Leïla Slimani : « Ces enfants qui crient nous jugeront »

Bateau humanitaire en errance, familles séparées à la frontière du MexiqueL’auteure de « Chanson Douce » s’indigne du sort des réfugiés et d’un monde qui n’accomplit pas son devoir.

 

L’Histoire nous jugera. C’est ce que nous pourrions nous contenter de penser. Les géné­rations futures diront si nous étions ou non des salauds, des égoïstes, des peuples sans conscience et sans humanité. Dire cela ne fait trembler personne. Bien au contraire, c’est une facilité vers laquelle nous tendons tous, celle de vivre pleinement notre présent, de ne pas regarder en face notre veu­lerie et de penser que c’est par contumace que nous serons condamnés. C’est ce qu’ont dû se dire tous les salauds du monde, tous ceux qui, comme nous, ont fait le mal ou ont renoncé à faire le bien. Ils n’ont eu à l’esprit que leur bien­-être, leur survie. Ils ont collaboré avec l’ennemi, ils n’ont pas secouru le malade, le misérable.

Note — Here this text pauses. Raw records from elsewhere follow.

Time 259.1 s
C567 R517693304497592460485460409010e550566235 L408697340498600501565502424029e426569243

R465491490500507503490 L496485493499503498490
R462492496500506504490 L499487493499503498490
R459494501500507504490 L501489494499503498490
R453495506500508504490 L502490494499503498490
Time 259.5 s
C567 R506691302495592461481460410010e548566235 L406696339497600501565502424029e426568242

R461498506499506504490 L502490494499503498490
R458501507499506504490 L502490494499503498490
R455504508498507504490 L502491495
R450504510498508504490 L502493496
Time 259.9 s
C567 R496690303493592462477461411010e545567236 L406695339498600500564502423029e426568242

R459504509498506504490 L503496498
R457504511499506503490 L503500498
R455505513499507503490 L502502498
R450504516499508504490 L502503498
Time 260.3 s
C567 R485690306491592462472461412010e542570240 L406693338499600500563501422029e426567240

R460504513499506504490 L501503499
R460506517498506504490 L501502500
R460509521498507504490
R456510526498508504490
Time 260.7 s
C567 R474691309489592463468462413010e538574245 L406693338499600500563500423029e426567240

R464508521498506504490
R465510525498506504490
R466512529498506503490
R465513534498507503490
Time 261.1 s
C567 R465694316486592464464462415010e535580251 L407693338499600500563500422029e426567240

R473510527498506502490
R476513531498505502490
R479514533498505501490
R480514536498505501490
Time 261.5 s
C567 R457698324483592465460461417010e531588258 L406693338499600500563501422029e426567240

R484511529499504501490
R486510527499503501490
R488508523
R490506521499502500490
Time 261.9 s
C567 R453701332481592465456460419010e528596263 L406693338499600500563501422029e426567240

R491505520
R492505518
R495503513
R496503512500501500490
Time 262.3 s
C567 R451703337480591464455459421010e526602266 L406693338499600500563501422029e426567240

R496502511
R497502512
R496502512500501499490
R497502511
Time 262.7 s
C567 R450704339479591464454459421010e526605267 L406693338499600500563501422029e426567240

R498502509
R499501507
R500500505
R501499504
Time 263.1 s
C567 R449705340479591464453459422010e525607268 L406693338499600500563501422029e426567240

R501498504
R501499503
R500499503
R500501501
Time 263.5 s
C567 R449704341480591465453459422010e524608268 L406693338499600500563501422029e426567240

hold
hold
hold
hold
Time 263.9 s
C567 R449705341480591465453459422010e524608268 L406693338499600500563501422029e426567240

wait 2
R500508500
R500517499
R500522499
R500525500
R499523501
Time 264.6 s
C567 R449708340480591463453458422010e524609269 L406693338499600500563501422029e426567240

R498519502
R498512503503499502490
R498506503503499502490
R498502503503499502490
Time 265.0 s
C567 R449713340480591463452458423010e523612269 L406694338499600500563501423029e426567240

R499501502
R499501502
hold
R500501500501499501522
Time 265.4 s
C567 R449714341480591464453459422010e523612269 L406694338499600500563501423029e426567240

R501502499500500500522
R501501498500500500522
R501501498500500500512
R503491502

Ils ne se sont pas révoltés contre l’injustice qui se jouait sous leurs yeux.

« Ils sont des milliers à dormir pour l’éternité sous les eaux dans lesquelles nous irons cet été nous baigner. »

Toute ma vie, j’ai vu des hommes et des femmes regarder vers l’horizon. Des dizaines de fois j’ai écouté l’histoire de ceux qui cherchent un avenir meilleur pour eux et pour leurs enfants. Ceux qui fuient la guerre, la misère, les hôpitaux où l’on ne les soigne pas, les écoles où leurs enfants ont trop faim pour apprendre. Ils sont des milliers à dormir pour l’éternité sous les eaux dans lesquelles nous irons cet été nous baigner. Nous avons pleuré devant la photographie d’Aylan, dont le cadavre a échoué sur une plage. Nous avons pleuré, en voyant, aux États­-Unis, des enfants mis en cage. Des petits qui crient le nom de leur mère, qui dor­ment à même le sol et qui traversent, j’en suis sûre, mon  cœur de mère en est sûr, de longues nuits de terreur. Ces enfants qui meurent et ces enfants qui crient, ces enfants qui poussent à la frontière de notre monde, ce sont eux qui nous jugeront. D’un côté comme de l’autre de l’Atlantique, les gouvernants nous servent les mêmes argu­ments. Il ne faut pas créer d’ap­pel d’air, ne pas donner de faux espoirs. On ne peut prendre le risque d’accueillir des terro­ristes. La loi est dure mais c’est la loi, maritime ou terrestre. Qu’on les renvoie dans l’enfer libyen, va jusqu’à dire Nicolas Dupont­-Aignan. Qu’ils retournent dans une Amérique centrale en proie à la famine et à la guerre, dit Trump.

Je ne veux pas vous émouvoir. Ce n’est pas à vos  cœurs que je m’adresse, car le  cœur est changeant et, s’il pleure aujourd’hui, il oubliera demain. Non, c’est de morale qu’il s’agit ici. C’est de savoir si notre monde, si fier de ses valeurs humanistes, qui se paient de grands mots et de discours ronflants, si ce monde n’est pas en train de mourir en échouant à accomplir son devoir. Notre gouvernement a laissé errer un bateau sur lequel se trouvaient, entre autres damnés, sept femmes enceintes et des dizaines d’enfants. Comme il doit réjouir Trump, ce pays des droits de l’homme où l’on n’applique pas ce simple principe kantien : secourir l’autre dès lors qu’on en a la force, prendre le parti de la vie, même si cela s’oppose à nos intérêts.

« Je ne crois plus au bien, écrivait Vassili Grossman, je crois en la bonté. » Si nous ne savons plus être des hommes, si nous ne savons plus nous souvenir des horreurs passées, faisons au moins silence. Baissons les yeux. Ne pronon­çons plus les mots dont nous ne sommes pas dignes. Tendons de grands tissus noirs sur les trois mots de notre devise. Portons le deuil de notre humanité.